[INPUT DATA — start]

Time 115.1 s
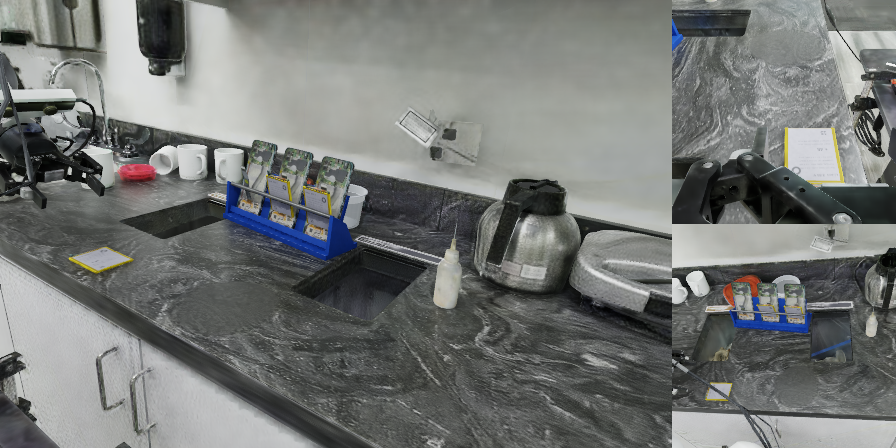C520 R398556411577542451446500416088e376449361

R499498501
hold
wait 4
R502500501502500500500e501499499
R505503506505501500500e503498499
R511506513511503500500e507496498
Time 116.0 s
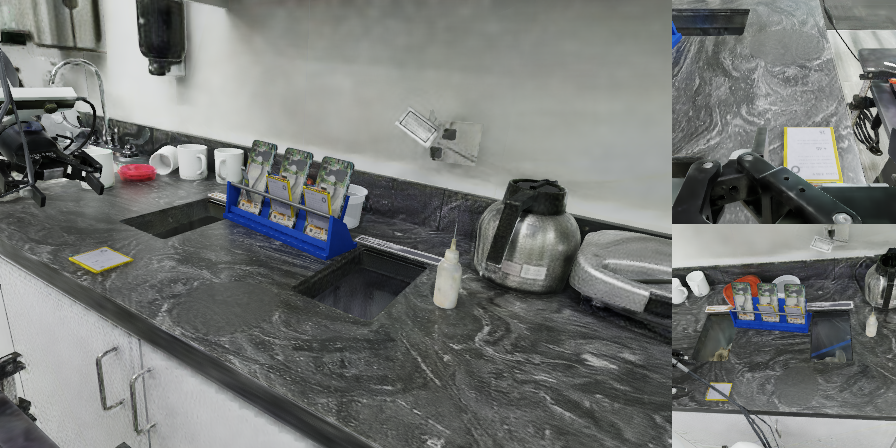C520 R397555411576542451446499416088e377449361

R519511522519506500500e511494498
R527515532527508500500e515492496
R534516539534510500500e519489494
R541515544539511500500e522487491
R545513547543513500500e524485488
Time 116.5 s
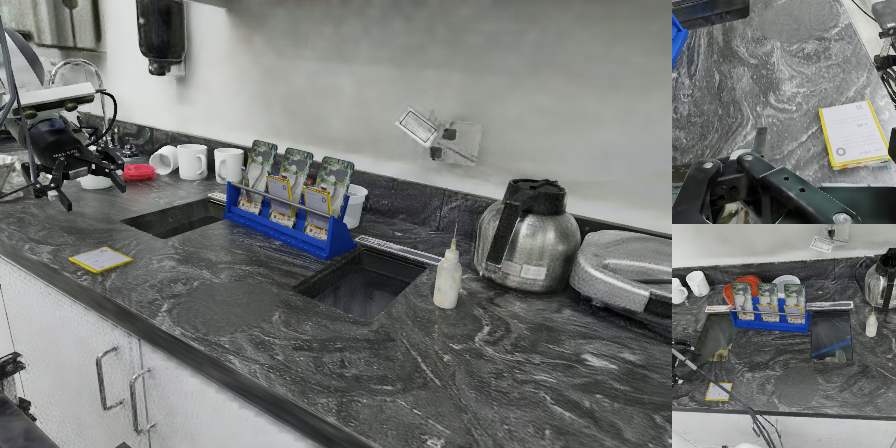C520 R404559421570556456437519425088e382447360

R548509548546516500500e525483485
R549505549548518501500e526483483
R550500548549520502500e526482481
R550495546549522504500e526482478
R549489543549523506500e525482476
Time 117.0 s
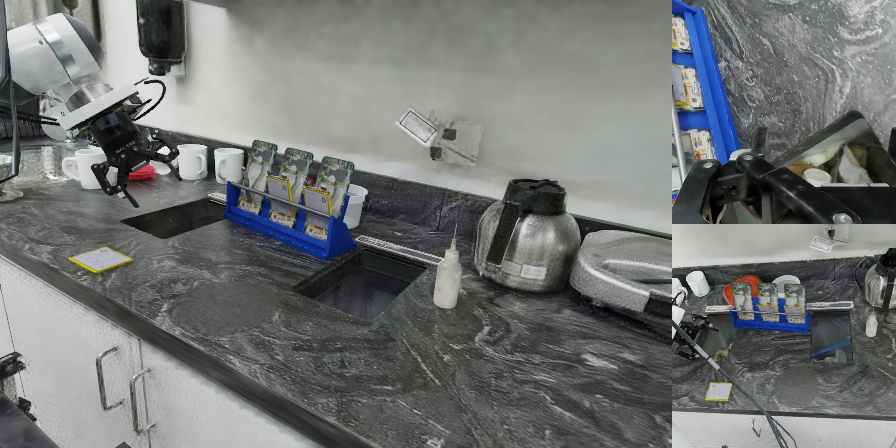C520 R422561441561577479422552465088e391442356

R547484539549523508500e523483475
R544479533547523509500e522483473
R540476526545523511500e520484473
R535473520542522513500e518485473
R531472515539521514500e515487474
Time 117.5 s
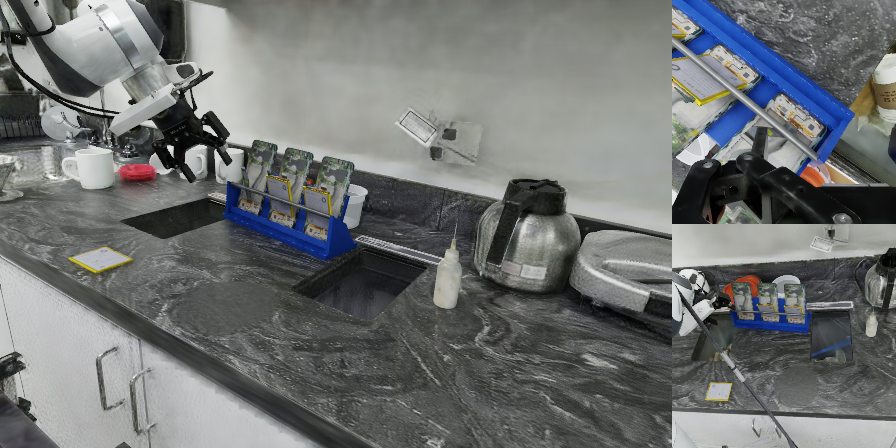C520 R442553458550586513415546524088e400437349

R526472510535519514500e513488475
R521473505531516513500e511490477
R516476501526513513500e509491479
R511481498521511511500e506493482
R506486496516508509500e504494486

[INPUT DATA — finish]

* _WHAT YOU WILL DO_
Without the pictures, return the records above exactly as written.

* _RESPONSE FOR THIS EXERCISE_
Time 115.1 s
C520 R398556411577542451446500416088e376449361

R499498501
hold
wait 4
R502500501502500500500e501499499
R505503506505501500500e503498499
R511506513511503500500e507496498
Time 116.0 s
C520 R397555411576542451446499416088e377449361

R519511522519506500500e511494498
R527515532527508500500e515492496
R534516539534510500500e519489494
R541515544539511500500e522487491
R545513547543513500500e524485488
Time 116.5 s
C520 R404559421570556456437519425088e382447360

R548509548546516500500e525483485
R549505549548518501500e526483483
R550500548549520502500e526482481
R550495546549522504500e526482478
R549489543549523506500e525482476
Time 117.0 s
C520 R422561441561577479422552465088e391442356

R547484539549523508500e523483475
R544479533547523509500e522483473
R540476526545523511500e520484473
R535473520542522513500e518485473
R531472515539521514500e515487474
Time 117.5 s
C520 R442553458550586513415546524088e400437349

R526472510535519514500e513488475
R521473505531516513500e511490477
R516476501526513513500e509491479
R511481498521511511500e506493482
R506486496516508509500e504494486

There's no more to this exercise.